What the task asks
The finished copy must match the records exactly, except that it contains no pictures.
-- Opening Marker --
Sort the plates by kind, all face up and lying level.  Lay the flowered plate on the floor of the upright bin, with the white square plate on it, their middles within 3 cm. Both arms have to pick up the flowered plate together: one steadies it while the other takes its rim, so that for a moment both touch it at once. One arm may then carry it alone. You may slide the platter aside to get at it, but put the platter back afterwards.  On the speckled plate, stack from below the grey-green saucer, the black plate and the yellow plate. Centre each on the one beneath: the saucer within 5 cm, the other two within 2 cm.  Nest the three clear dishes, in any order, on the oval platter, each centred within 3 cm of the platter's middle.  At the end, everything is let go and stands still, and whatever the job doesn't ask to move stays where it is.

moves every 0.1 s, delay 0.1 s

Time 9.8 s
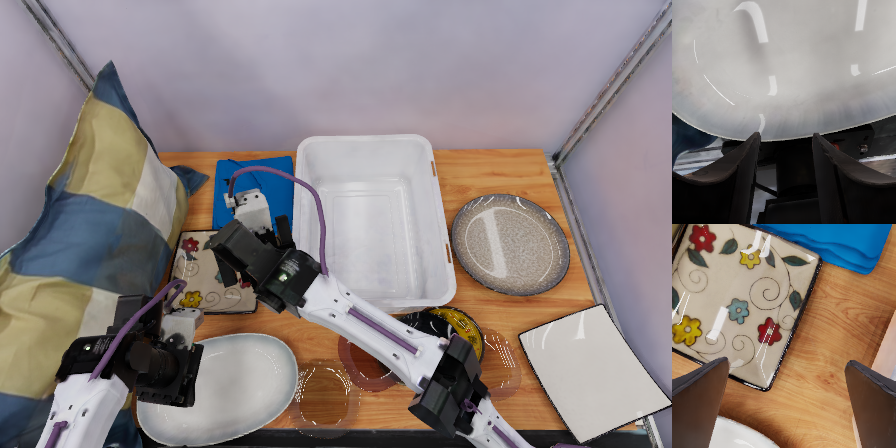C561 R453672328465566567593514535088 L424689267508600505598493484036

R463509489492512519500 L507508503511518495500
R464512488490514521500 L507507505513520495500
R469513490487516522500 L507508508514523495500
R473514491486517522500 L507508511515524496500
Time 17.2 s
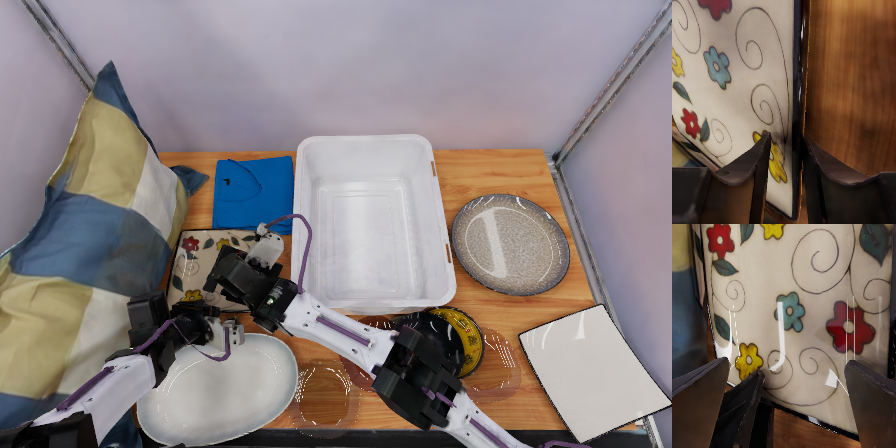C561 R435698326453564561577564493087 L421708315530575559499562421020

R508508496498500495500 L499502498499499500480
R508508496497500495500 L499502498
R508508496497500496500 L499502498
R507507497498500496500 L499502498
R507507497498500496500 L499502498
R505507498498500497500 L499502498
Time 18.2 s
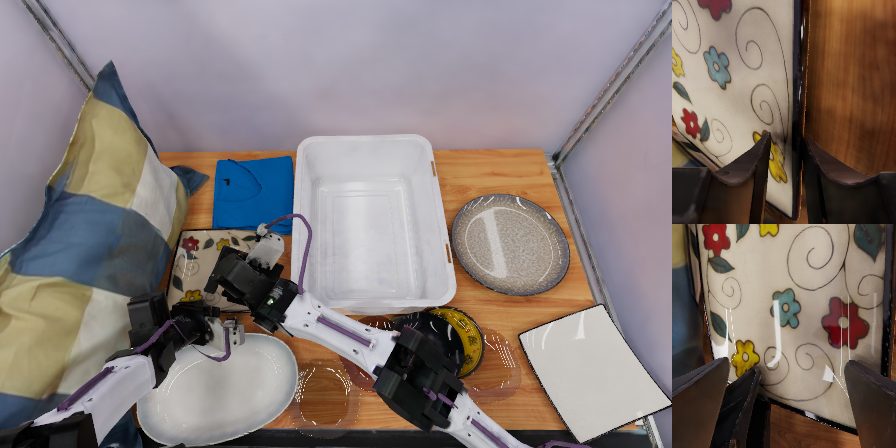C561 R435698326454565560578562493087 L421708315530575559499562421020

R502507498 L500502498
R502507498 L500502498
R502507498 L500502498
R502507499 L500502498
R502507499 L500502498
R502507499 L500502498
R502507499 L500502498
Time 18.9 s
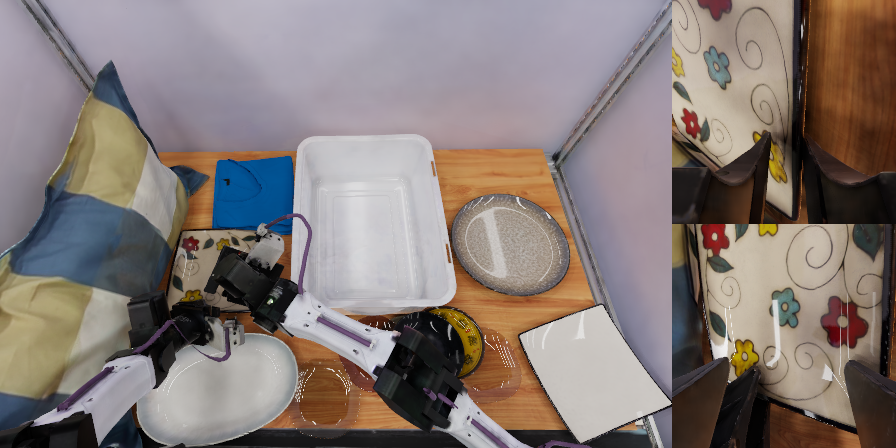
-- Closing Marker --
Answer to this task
Sort the plates by kind, all face up and lying level.  Lay the flowered plate on the floor of the upright bin, with the white square plate on it, their middles within 3 cm. Both arms have to pick up the flowered plate together: one steadies it while the other takes its rim, so that for a moment both touch it at once. One arm may then carry it alone. You may slide the platter aside to get at it, but put the platter back afterwards.  On the speckled plate, stack from below the grey-green saucer, the black plate and the yellow plate. Centre each on the one beneath: the saucer within 5 cm, the other two within 2 cm.  Nest the three clear dishes, in any order, on the oval platter, each centred within 3 cm of the platter's middle.  At the end, everything is let go and stands still, and whatever the job doesn't ask to move stays where it is.

moves every 0.1 s, delay 0.1 s

Time 9.8 s
C561 R453672328465566567593514535088 L424689267508600505598493484036

R463509489492512519500 L507508503511518495500
R464512488490514521500 L507507505513520495500
R469513490487516522500 L507508508514523495500
R473514491486517522500 L507508511515524496500
Time 17.2 s
C561 R435698326453564561577564493087 L421708315530575559499562421020

R508508496498500495500 L499502498499499500480
R508508496497500495500 L499502498
R508508496497500496500 L499502498
R507507497498500496500 L499502498
R507507497498500496500 L499502498
R505507498498500497500 L499502498
Time 18.2 s
C561 R435698326454565560578562493087 L421708315530575559499562421020

R502507498 L500502498
R502507498 L500502498
R502507498 L500502498
R502507499 L500502498
R502507499 L500502498
R502507499 L500502498
R502507499 L500502498
Time 18.9 s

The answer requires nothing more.